Senate Committee Hearing Reveals Continued Disagreement Over LDT Oversight

On Sept. 20, the Senate Committee on Health, Education, Labor, and Pensions held a hearing on the regulation of laboratory developed tests (LDTs). The hearing, which involved testimony from two pathologists, a representative from a diagnostic device manufacturer and a representative from a cancer-focused policy organization organization, provided ample evidence that seeking agreement on the appropriate level of regulation for LDTs is an elusive task. Disagreement exists not only on the appropriate level of oversight but also which federal agency—The Food and Drug Administration or the Centers for Medicare and Medicaid Services—should regulate LDTs. The witnesses testifying before the committee agreed that whatever regulatory framework is established must ensure patient access to necessary laboratory testing and that these tests must be safe and effective.
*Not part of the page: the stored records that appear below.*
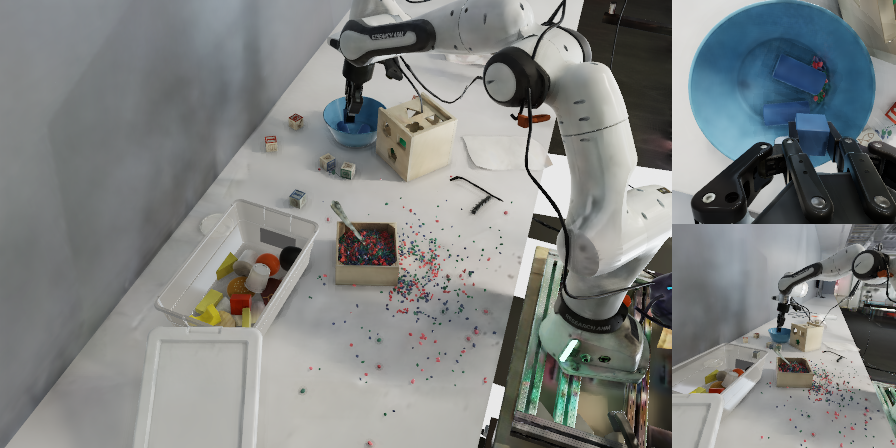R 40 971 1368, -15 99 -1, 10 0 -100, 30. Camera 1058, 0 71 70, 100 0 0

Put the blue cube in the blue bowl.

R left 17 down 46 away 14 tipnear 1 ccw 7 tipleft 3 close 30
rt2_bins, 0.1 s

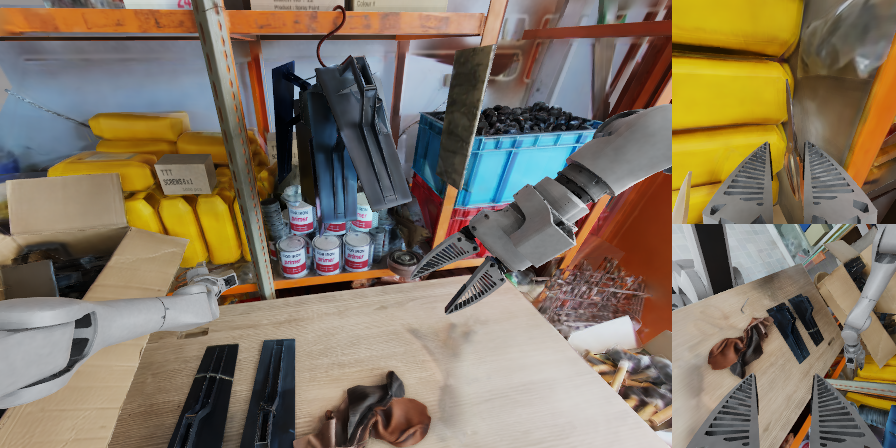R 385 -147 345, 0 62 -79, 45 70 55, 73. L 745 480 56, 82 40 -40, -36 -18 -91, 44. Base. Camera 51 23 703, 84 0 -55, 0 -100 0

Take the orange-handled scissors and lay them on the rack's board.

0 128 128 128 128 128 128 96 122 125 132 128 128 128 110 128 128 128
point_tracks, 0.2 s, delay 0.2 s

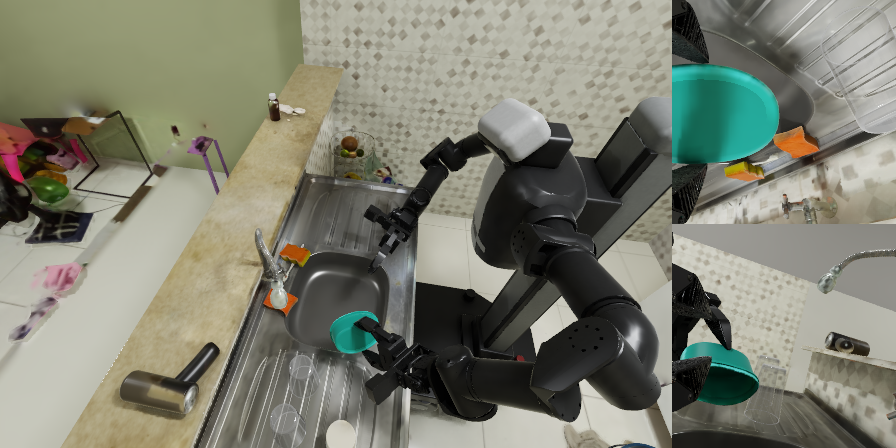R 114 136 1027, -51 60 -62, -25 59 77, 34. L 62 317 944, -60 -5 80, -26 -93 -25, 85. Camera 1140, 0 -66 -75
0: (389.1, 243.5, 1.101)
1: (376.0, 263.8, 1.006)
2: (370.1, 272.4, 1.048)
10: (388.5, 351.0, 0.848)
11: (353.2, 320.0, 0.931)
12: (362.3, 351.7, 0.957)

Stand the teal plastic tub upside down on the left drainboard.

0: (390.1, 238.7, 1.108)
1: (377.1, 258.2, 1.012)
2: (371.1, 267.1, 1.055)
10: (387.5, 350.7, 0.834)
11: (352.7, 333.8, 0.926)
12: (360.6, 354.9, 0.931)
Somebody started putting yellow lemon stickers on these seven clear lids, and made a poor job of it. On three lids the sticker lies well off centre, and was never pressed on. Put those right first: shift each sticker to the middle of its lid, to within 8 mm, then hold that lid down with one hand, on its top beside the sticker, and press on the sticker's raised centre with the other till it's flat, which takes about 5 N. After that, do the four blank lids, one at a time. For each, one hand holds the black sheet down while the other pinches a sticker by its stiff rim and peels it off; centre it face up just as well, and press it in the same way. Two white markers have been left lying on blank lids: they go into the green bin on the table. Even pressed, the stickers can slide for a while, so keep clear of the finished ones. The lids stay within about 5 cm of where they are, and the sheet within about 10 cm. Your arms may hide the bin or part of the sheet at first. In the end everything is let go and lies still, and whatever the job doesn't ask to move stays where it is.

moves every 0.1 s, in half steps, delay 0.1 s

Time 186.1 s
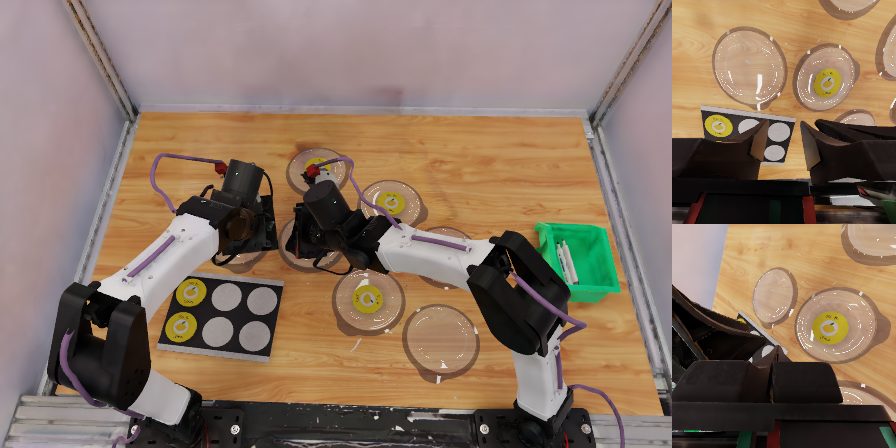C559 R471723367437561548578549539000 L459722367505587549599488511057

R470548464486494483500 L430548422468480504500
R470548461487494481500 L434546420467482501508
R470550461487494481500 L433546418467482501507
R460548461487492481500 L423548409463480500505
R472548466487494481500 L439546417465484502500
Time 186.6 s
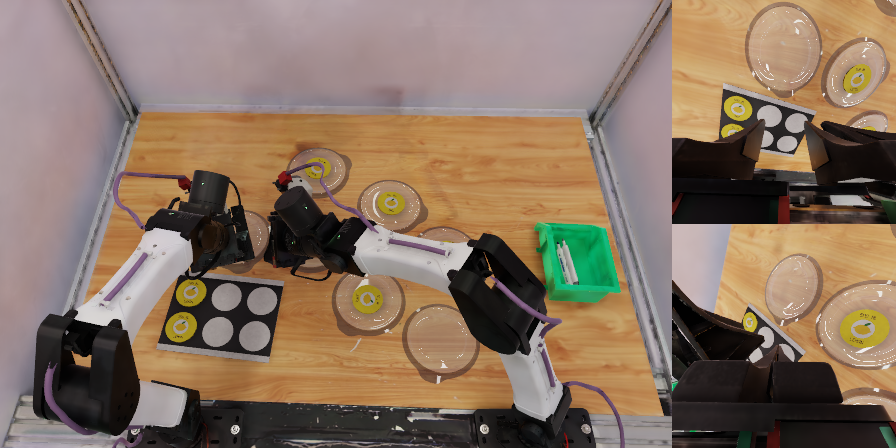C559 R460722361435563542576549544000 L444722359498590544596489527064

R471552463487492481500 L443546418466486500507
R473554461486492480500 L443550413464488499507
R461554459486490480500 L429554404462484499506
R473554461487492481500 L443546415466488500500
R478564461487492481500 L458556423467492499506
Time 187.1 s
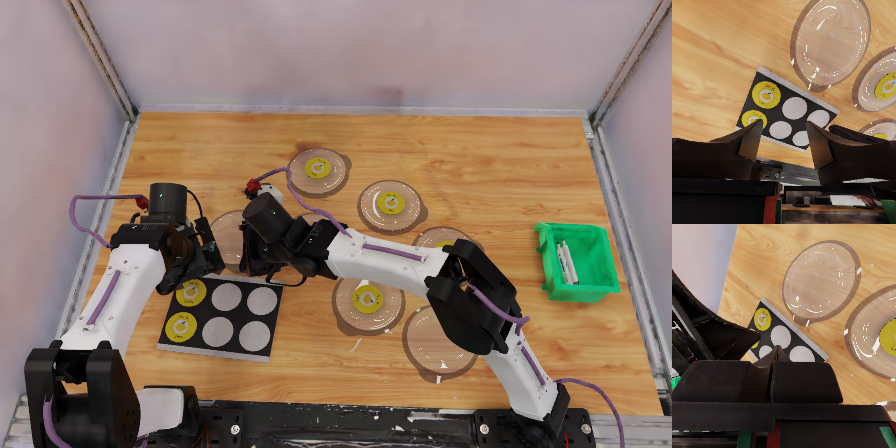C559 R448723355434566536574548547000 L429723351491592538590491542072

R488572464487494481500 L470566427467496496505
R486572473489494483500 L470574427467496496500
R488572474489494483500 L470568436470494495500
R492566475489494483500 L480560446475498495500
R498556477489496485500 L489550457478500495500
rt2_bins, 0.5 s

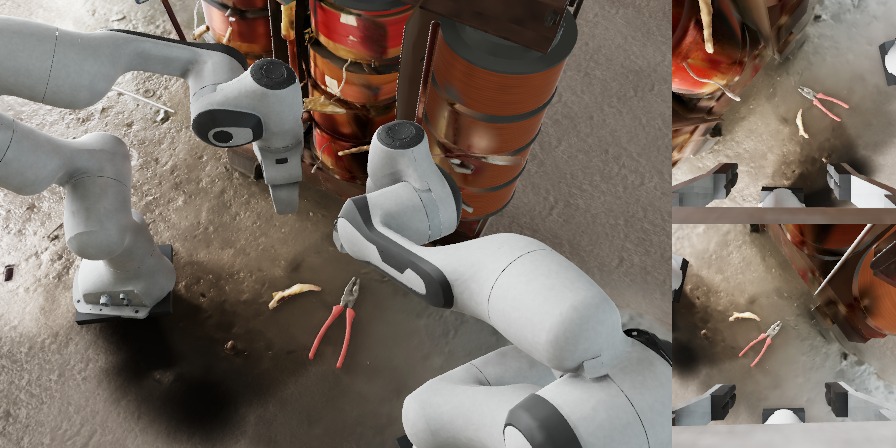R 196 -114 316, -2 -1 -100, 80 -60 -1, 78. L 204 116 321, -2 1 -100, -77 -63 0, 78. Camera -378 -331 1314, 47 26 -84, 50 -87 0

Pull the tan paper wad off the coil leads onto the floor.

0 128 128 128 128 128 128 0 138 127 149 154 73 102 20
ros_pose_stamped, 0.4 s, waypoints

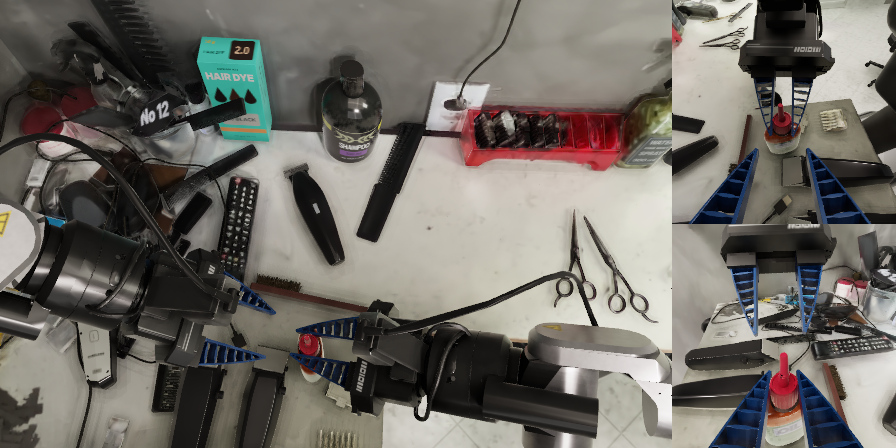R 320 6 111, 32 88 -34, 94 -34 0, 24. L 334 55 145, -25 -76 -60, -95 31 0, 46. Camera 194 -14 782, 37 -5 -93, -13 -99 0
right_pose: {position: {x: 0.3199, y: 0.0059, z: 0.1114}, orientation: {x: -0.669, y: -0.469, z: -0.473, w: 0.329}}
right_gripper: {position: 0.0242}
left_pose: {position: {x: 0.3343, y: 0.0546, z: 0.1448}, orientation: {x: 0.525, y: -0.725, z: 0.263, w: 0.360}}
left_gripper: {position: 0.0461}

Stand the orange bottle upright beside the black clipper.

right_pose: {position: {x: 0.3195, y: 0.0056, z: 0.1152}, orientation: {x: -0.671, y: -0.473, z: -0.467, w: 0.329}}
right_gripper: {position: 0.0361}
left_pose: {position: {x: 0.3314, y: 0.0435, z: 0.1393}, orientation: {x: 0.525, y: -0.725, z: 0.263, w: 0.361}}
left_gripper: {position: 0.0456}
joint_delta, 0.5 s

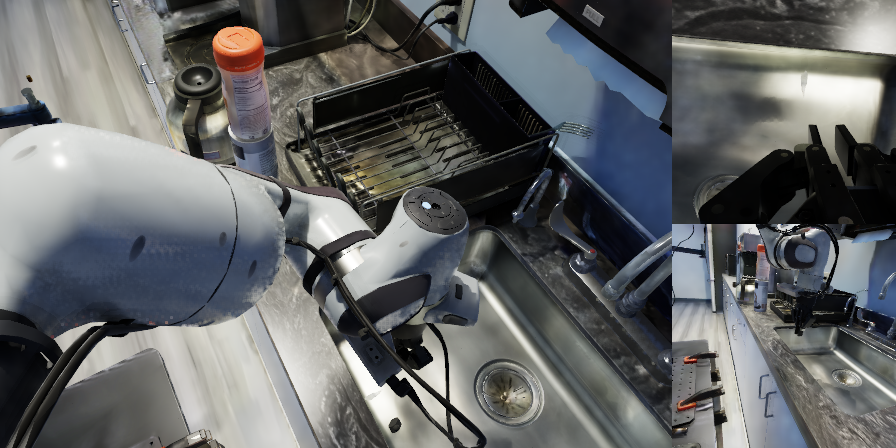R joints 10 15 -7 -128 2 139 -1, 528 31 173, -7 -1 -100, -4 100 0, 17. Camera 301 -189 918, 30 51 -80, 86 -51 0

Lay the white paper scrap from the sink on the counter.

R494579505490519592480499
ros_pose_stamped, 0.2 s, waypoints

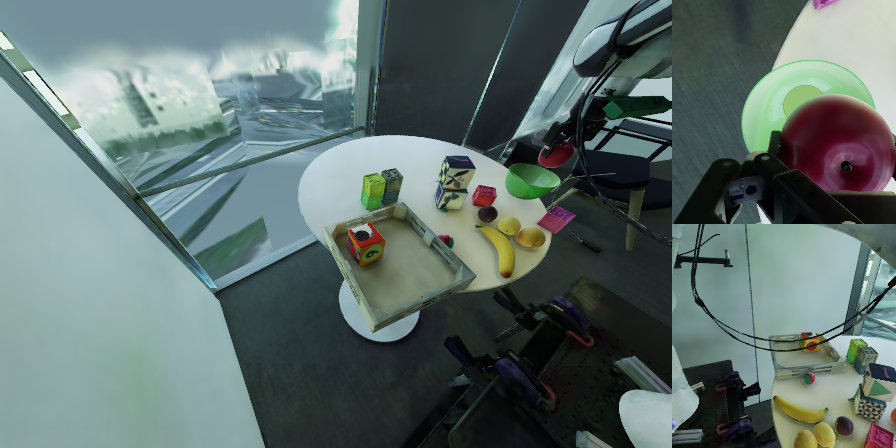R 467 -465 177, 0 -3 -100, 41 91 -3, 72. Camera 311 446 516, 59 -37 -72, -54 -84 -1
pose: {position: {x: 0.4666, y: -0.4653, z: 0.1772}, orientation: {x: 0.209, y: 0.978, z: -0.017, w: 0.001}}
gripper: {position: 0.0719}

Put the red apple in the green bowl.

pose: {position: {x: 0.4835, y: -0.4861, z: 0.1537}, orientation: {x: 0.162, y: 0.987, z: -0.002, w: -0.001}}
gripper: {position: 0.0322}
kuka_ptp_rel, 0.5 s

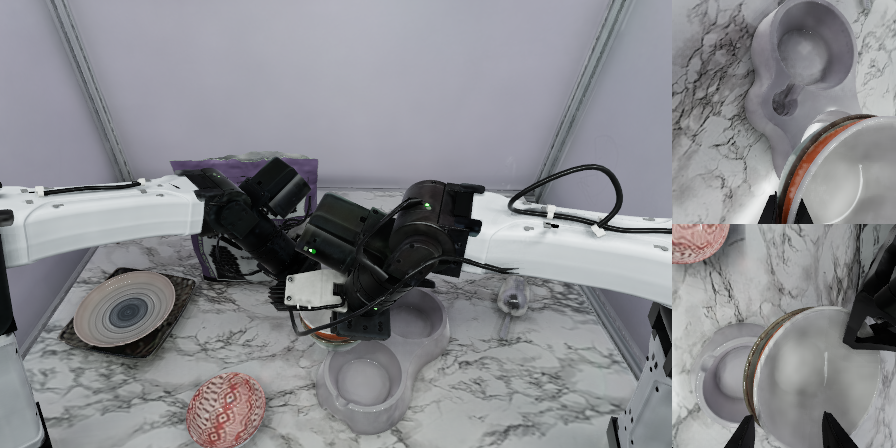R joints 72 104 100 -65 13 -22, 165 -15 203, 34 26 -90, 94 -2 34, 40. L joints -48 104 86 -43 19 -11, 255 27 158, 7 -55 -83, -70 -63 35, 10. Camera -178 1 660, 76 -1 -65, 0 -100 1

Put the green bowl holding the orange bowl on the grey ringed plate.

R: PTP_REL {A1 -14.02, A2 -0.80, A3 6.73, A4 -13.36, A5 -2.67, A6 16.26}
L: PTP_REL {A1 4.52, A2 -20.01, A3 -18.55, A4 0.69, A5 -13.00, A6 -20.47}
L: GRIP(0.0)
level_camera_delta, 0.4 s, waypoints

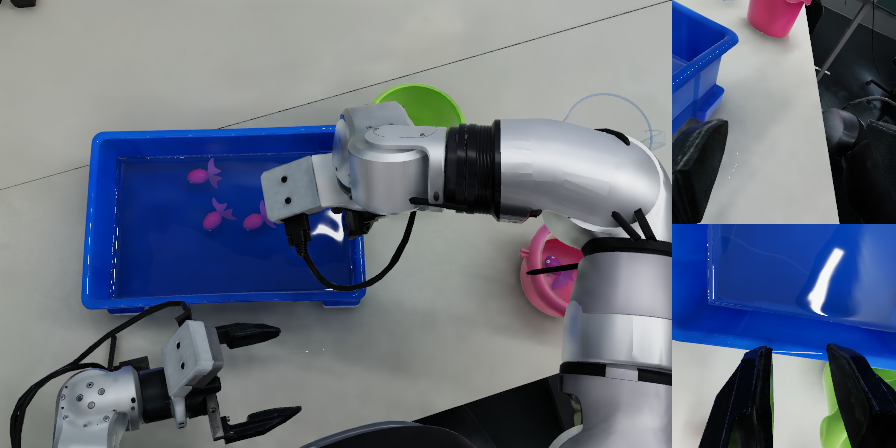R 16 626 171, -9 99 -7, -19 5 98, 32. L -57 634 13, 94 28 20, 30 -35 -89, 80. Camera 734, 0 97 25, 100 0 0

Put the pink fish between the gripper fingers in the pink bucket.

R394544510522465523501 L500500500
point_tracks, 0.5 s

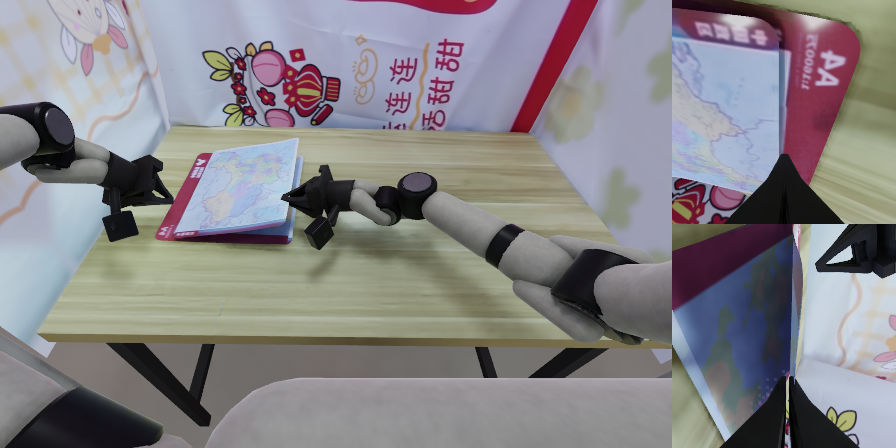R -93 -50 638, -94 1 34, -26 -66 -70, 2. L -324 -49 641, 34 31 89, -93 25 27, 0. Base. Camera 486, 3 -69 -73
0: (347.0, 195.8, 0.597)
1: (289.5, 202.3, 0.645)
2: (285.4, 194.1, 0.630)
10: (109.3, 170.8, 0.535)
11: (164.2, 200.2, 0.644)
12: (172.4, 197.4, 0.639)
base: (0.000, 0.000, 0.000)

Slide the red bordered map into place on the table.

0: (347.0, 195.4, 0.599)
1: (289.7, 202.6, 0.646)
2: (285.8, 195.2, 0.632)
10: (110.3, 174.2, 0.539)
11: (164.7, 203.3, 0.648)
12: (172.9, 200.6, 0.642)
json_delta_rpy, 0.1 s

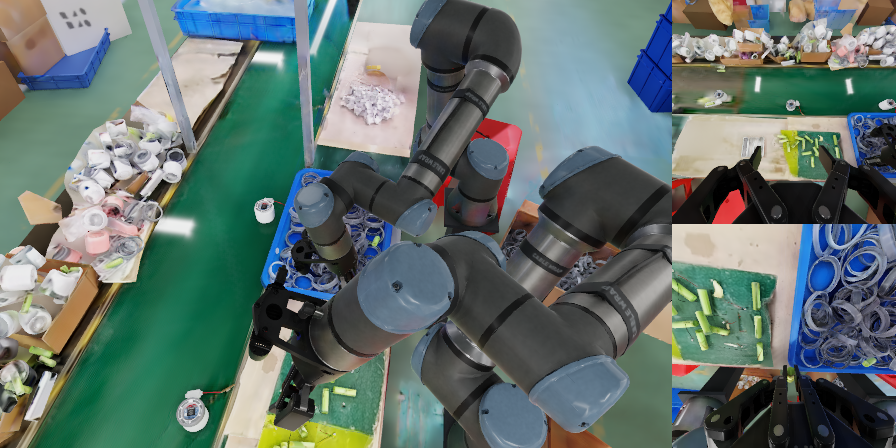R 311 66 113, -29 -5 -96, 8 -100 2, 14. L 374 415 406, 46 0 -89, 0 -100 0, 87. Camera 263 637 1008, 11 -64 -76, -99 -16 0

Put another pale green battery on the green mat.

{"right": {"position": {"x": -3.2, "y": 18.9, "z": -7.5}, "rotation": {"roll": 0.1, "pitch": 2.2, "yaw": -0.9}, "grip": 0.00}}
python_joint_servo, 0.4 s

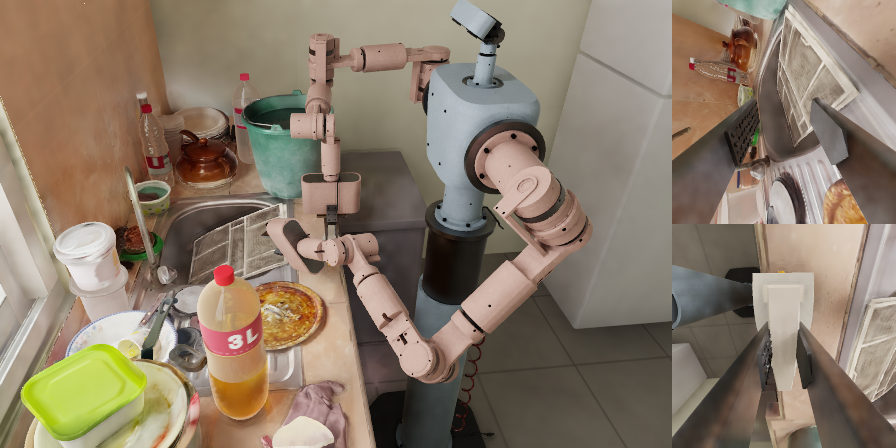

That said, concerns continue regarding the scope and cost of regulatory oversight and what impact it might have on patient access to testing.

Notably, Republican congressmen on the Committee argued that FDA regulation would be overly burdensome to keep up with innovation in the molecular diagnostics space in particular. Committee Chairman Lamar Alexander (R-TN) especially worried that FDA approval would limit patients' ability to receive critical tests, and would be financially unsustainable for many labs.

Testifying before the Senate Committee were David S. Klimstra, MD, Attending Pathologist and Chairman, Department of Pathology, James Ewing Alumni Chair In Pathology, Memorial Sloan Kettering Cancer Center, Professor of Pathology and Laboratory Medicine, Weill Medical College of Cornell University; Brad Spring, Vice President, Regulatory Affairs and Compliance, BD Life Sciences, Baltimore, MD; Jeff Allen, PhD, President and CEO, Friends of Cancer Research, Washington, DC; Karen L. Kaul, MD, PhD, Chair, Department of Pathology and Laboratory Medicine, Duckworth Family Chair, NorthShore University Health System, Clinical Professor of Pathology, University of Chicago Pritzker School of Medicine, Evanston, IL.